There's a lot of debate about whether innovation has peaked. Since the popularization of the Internet, which was really "invented" many decades ago, all the new services it has enabled have been riffs on a theme, like social media as a way to use the internet rather than as an invention on par with it. That's not to say that wild things aren't happening in spaces like alternative energy or in biotechnology (where advances in gene editing will make whatever is going on in AI seem rather minor, if not cute).
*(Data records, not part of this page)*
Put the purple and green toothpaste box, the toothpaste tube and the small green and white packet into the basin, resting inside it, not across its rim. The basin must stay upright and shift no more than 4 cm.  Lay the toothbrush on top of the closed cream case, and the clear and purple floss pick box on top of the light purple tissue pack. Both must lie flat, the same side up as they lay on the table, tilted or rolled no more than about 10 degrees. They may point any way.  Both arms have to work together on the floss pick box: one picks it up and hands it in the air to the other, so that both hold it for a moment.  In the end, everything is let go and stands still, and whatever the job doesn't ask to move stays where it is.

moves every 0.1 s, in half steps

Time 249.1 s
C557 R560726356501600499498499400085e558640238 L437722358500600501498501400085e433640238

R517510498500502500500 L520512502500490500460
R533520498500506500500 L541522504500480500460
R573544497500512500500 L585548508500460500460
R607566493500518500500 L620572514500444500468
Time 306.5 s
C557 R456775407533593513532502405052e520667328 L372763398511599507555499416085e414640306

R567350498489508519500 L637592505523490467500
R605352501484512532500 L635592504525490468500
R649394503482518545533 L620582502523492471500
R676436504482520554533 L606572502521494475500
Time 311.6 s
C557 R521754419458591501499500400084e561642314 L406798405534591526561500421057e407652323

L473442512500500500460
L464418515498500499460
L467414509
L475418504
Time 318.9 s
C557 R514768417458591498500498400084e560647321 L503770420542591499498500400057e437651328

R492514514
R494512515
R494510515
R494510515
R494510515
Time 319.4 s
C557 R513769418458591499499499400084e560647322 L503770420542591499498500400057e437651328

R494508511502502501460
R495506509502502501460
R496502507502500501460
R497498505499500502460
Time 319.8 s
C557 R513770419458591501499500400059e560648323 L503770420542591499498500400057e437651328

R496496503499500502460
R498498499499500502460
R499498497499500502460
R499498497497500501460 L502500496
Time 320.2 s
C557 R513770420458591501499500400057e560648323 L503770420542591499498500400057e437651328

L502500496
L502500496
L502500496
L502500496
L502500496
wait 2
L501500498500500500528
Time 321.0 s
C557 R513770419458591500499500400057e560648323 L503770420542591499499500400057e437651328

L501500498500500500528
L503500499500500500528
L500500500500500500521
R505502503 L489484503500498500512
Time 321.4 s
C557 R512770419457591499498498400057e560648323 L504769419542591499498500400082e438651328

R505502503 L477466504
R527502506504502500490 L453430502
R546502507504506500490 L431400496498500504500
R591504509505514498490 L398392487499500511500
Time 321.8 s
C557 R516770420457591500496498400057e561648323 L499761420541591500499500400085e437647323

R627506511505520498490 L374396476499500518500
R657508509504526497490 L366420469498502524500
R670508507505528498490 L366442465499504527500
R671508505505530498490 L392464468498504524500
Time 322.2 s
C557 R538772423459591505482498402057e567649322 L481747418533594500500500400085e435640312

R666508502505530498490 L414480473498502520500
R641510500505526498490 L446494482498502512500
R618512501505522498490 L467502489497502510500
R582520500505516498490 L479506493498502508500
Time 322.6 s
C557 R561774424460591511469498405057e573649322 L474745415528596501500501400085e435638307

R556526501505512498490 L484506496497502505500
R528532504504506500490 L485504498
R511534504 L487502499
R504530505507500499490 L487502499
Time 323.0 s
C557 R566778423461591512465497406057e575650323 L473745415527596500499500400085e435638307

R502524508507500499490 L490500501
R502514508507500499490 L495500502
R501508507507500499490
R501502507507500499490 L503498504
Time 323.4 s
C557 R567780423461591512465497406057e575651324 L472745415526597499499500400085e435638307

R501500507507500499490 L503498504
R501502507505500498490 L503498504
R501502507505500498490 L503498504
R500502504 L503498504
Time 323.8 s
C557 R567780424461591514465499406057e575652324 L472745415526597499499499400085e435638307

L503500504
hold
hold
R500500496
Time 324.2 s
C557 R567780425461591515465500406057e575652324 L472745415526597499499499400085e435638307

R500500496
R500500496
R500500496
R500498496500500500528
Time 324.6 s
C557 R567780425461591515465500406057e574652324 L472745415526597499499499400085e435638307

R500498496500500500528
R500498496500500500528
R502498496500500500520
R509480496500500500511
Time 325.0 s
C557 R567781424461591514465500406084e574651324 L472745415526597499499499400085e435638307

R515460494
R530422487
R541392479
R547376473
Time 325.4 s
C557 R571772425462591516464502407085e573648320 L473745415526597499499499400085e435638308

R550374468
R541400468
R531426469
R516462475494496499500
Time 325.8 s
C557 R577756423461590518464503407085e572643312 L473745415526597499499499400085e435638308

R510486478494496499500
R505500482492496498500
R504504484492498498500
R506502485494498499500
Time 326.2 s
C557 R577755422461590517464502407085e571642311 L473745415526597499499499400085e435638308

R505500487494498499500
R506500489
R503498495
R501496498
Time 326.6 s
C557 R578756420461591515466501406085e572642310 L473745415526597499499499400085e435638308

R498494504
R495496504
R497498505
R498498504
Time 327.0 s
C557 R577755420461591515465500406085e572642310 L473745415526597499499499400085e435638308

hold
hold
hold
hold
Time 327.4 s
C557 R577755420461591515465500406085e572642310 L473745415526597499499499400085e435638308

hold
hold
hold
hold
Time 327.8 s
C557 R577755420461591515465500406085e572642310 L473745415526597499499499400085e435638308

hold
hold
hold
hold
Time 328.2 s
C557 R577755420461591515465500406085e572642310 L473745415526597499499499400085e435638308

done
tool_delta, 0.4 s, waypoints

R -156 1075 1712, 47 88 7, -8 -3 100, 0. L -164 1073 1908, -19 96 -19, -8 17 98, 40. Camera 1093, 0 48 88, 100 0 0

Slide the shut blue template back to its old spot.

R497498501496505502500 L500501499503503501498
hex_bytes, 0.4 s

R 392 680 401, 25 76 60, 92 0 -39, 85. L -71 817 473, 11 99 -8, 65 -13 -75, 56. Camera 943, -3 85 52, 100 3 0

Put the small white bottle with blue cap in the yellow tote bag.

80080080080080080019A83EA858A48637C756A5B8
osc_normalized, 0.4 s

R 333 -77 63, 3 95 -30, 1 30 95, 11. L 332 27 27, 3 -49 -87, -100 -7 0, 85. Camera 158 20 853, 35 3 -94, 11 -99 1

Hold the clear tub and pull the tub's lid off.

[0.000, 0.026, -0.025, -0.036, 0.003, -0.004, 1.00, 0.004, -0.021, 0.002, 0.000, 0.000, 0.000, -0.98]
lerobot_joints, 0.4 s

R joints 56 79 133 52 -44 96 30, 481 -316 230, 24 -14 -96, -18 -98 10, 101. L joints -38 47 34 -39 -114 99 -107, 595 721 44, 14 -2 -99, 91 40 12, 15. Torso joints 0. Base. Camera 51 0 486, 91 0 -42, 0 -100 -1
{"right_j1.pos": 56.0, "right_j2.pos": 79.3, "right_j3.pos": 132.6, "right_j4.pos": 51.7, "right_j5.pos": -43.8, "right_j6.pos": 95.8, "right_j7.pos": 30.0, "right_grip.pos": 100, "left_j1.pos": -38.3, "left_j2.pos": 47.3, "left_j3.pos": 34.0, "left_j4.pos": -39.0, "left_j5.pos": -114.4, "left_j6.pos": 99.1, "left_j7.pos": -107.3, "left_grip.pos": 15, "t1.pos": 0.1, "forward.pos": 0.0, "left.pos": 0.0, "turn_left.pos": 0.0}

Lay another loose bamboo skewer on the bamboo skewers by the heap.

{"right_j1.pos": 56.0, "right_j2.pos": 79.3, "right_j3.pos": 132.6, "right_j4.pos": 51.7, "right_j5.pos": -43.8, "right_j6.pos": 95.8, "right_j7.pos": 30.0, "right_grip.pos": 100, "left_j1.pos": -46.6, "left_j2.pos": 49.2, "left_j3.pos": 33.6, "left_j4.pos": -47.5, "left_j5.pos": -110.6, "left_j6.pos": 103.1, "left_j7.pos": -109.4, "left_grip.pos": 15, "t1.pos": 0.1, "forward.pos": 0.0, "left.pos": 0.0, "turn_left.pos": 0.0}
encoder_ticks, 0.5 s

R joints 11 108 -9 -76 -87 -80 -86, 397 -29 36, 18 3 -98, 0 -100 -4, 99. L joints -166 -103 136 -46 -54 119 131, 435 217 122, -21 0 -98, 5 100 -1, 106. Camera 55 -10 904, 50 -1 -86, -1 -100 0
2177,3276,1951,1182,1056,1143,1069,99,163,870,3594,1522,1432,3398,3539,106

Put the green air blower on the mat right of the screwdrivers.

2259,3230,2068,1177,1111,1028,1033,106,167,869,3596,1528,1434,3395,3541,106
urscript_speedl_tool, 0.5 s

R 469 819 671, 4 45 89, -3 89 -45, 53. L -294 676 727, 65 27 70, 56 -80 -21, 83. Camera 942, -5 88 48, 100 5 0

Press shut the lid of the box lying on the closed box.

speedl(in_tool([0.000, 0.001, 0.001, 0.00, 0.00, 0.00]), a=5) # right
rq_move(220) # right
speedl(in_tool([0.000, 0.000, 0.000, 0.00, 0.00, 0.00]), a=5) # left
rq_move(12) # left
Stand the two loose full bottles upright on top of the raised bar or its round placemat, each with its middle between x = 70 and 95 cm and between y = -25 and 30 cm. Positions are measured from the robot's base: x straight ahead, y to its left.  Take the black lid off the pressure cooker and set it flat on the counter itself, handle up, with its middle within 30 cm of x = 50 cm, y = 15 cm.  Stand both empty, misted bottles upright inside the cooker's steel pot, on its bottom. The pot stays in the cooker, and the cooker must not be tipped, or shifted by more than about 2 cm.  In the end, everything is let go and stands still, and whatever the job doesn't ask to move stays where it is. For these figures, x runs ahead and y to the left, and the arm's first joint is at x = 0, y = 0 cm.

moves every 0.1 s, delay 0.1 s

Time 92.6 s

What we lack in our economy and society are symbols that energize us, give us hope and help us find meaning. We have been good at questioning our own cultural myths but bad about preserving what needs to be preserved. We have faced the truths of Christopher Columbus, Hernán Cortés and colonialism in general, but tossed the idea that brave people risking their lives at sea to expand their knowledge of the world and footprints upon it was a good thing. We face the environmental consequences of our carbon economy but have stopped celebrating the freedom of the car, the train and the plane.
We are alive now where there are no unexplored surface portions of the world, where ecological concerns require efficiency over abandon and where financial concerns require restraint and highly targeted public investment. Our switch from an economy of great machines to one of services has empowered both public and private sector bureaucracies that punish rebellion and reward conformity. Our search for meaning is at the service of the economy and politics, though it should be the other way around.
That, whether people know it or not, is why some of your neighbors will vote to restore a country that you're pretty sure never existed -- they want the freedom to do work that nourishes the psyche.
Much needed perspective my friend. Thank you.
We definitely need more inspiration and ambition in the literary world!